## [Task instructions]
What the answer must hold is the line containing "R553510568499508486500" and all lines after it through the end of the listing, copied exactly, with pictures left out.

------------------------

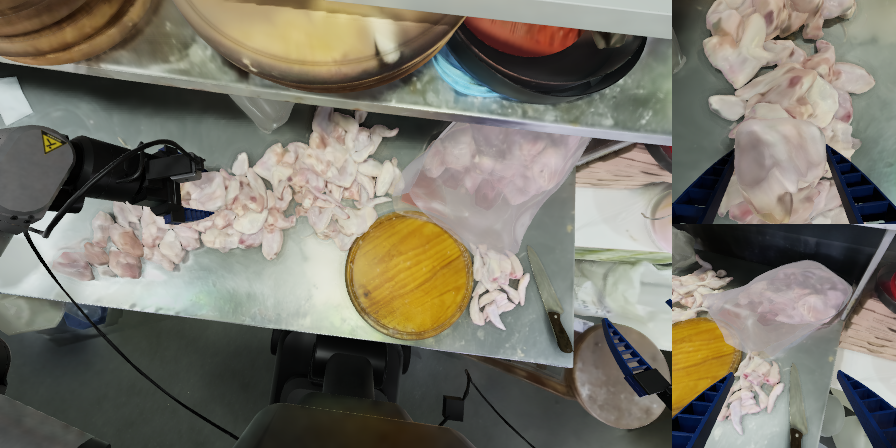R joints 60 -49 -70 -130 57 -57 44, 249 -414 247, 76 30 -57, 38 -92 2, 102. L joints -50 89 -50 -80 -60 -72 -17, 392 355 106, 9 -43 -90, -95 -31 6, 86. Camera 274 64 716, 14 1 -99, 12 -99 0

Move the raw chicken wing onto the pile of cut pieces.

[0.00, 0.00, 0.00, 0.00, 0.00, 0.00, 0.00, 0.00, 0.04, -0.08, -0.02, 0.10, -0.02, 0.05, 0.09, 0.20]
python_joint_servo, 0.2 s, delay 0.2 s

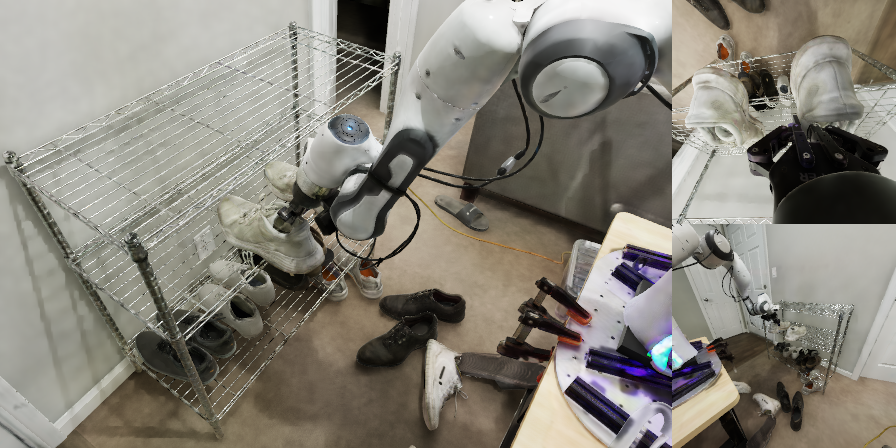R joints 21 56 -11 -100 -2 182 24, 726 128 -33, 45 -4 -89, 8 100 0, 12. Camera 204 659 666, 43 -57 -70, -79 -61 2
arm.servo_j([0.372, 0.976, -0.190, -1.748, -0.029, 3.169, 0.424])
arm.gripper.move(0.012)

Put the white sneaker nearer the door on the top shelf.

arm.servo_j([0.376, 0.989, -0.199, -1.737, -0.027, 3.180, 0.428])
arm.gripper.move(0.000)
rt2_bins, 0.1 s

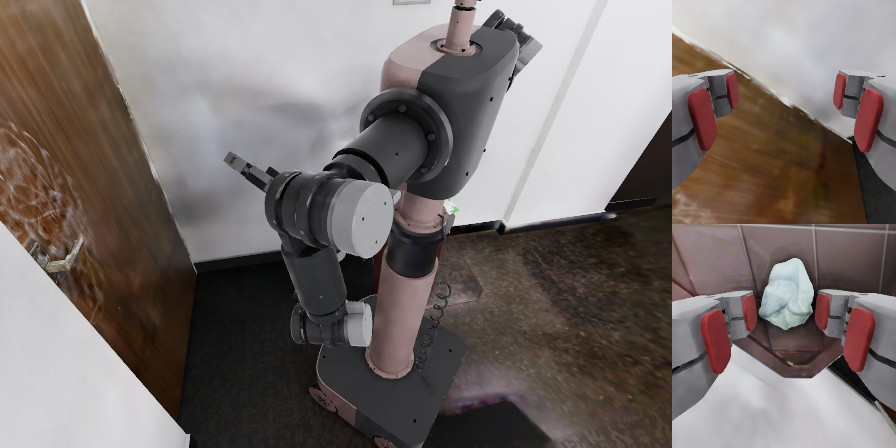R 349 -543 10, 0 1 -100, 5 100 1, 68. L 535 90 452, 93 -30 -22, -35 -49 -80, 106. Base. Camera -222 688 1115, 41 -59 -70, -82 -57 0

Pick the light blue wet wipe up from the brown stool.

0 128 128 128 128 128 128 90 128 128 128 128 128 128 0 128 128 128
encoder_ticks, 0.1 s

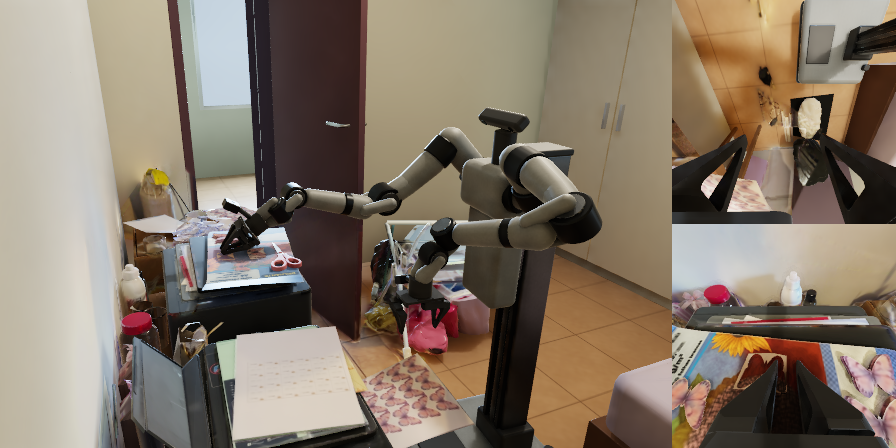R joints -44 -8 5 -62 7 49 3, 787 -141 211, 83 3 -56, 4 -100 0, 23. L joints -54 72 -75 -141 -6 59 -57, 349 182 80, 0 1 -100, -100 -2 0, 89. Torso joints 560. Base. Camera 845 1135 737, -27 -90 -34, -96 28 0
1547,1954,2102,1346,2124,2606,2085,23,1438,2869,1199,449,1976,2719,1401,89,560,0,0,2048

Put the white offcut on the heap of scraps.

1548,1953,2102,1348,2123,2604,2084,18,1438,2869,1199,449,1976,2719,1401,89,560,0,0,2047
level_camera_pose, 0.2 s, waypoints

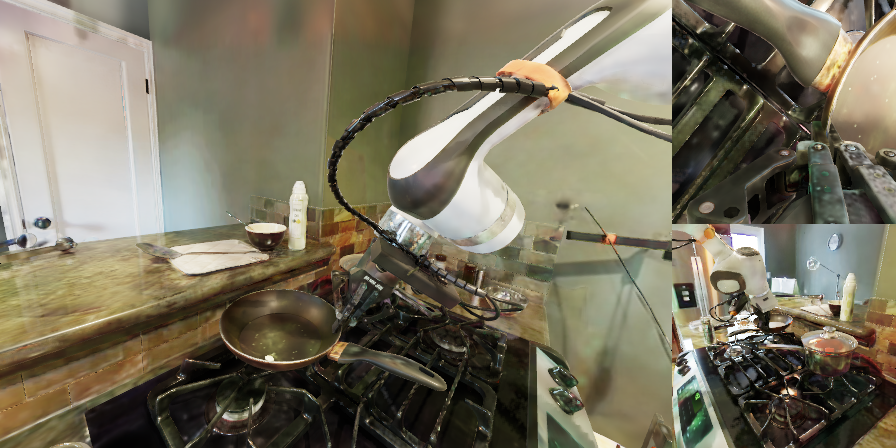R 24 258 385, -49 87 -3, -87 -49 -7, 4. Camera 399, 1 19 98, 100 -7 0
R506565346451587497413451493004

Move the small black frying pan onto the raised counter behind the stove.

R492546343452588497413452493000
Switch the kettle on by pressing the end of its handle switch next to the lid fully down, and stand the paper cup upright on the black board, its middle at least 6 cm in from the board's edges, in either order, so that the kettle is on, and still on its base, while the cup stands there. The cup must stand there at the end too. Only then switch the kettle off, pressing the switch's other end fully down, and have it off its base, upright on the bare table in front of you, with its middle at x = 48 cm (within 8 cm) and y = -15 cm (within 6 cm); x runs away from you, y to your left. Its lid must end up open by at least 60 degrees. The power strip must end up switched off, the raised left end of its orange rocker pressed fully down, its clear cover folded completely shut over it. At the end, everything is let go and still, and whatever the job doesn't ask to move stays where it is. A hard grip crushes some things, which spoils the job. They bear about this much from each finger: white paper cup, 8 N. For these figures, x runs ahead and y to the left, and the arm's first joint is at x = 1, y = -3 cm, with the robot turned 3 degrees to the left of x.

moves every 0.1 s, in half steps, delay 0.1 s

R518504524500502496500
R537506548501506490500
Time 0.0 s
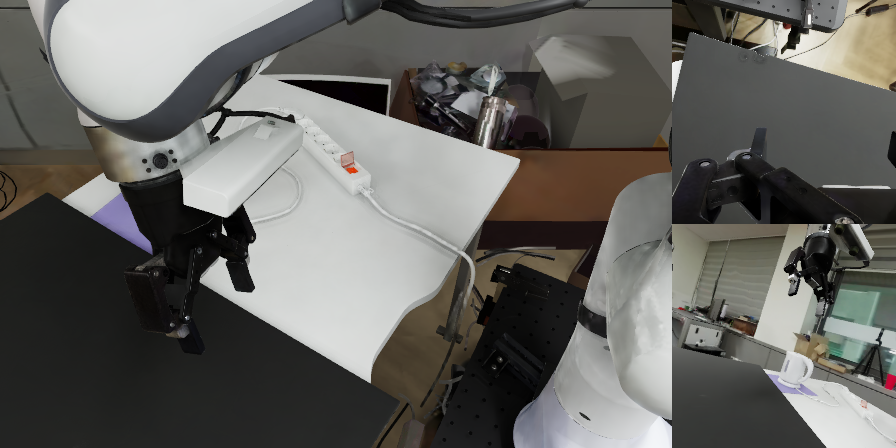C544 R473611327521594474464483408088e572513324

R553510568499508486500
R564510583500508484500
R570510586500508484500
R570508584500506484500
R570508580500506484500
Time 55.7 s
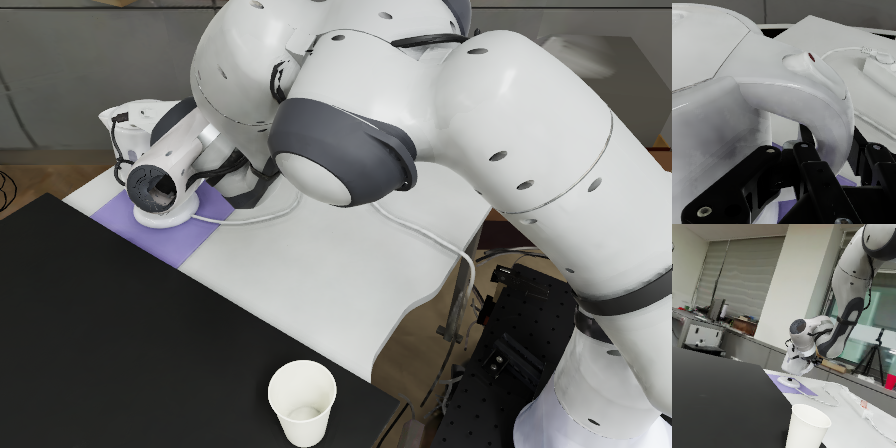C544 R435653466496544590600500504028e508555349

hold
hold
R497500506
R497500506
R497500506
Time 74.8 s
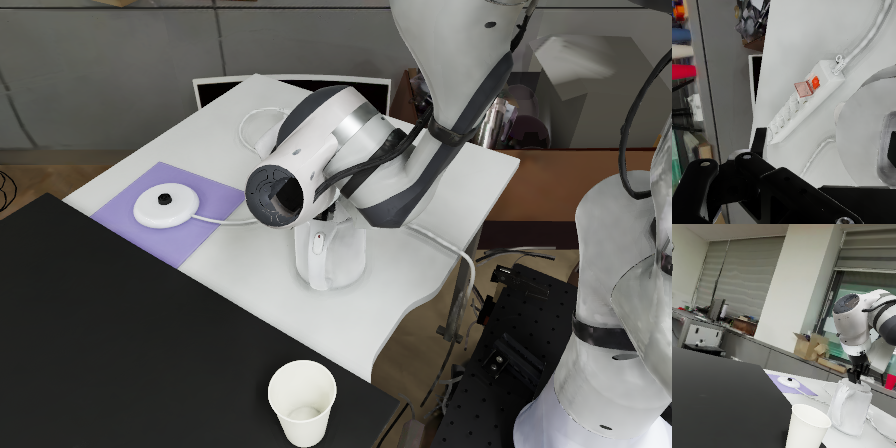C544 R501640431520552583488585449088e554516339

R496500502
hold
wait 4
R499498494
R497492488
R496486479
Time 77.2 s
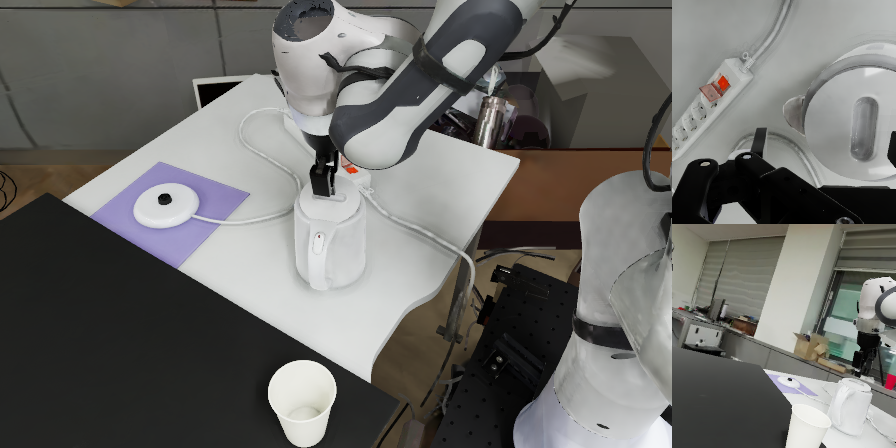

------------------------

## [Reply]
R553510568499508486500
R564510583500508484500
R570510586500508484500
R570508584500506484500
R570508580500506484500
Time 55.7 s
C544 R435653466496544590600500504028e508555349

hold
hold
R497500506
R497500506
R497500506
Time 74.8 s
C544 R501640431520552583488585449088e554516339

R496500502
hold
wait 4
R499498494
R497492488
R496486479
Time 77.2 s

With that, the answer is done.